Favouritefruits · 12/10/2022 14:53

The first few weeks are hard but it’s literally weeks not months or years, just keep your perspective in proportion, people love to tell horror stories and they forget to mention the nice bits. It definitely is hard but lots of people including myself have gone on to have more children if it was truly hell on earth people would only have one child.

SummerHouse · 12/10/2022 14:56

I had a third degree tear and we moved house in the first three weeks. To be honest it was a stressful but lovely time. Dealing with colic / reflux from three weeks onwards was probably harder for me. I am not good with a crying baby.

Dogtooth · 12/10/2022 14:58

Yes, it can be hell. It can also be fine. There are so many variables:
Psychological trauma from birth
Physical trauma from birth
Lack of sleep
Feeding problems
Baby health problems
Psychodrama with partner or family
House stuff getting on top of you
Some external thing like a roof leak that you can't deal with

All of this stuff might be totally fine or it might be horrendous. My firstborn had feeding/weight loss problems, we were in hospital for a week and it was the most stress I've ever been through. You're responsible for this little creature but not in control of what's happening. I think if you'd measured my stress hormones in the first few weeks, they would have been through the roof. I got no sleep as was on a 3 hourly feeding routine and was still getting over CS which is major surgery.

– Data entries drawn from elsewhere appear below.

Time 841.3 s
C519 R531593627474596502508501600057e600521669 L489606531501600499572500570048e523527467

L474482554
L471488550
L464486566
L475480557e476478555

Second time around, the baby came out, fed well, I healed up and got on with it. Had a fair amount of sleep and no stress.

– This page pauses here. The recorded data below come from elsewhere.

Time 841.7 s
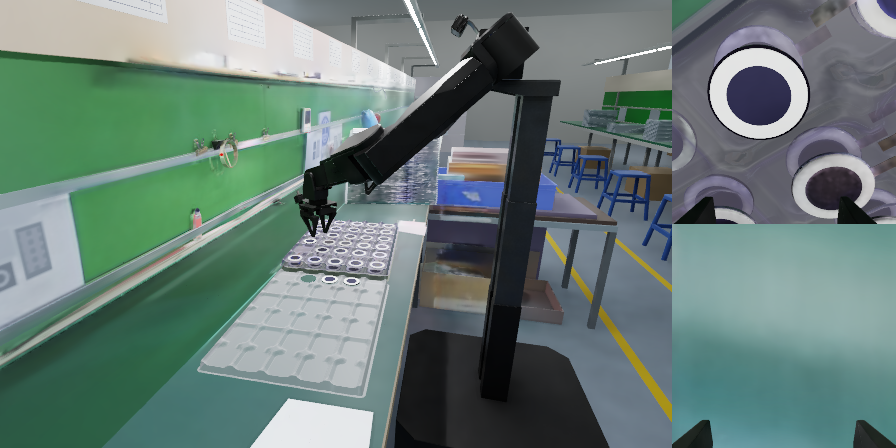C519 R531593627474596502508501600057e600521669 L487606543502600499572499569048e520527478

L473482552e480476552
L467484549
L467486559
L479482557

The only advice I would give you is to take constipation seriously - birth messes with your guts and it can make you miserable in the first few weeks. Dried fruit and a big bottle of water the minute that baby is out.

ReadtheFT · 12/10/2022 15:08

It's fine as long as you know to rest a lot.i didn't really do much else then sit on the sofa and breastfeed. had a basket on the side with all the nappy changing necessities.
DH brought me all meals/drinks.
Do get yourself suppositories for constipation/ some over the counter painkillers for afterpains.
I found it lovely

Brieeeeeeeee · 12/10/2022 15:35

It was gruelling at the time but I do look back on it fondly. Some days were better than others (although lockdown started when they were 4 weeks old…) but the key thing was being able to tag team with DH when one of us was too tired to continue, or if I was cluster feeding, that DH would keep me topped up with water and snacks or whatever I needed.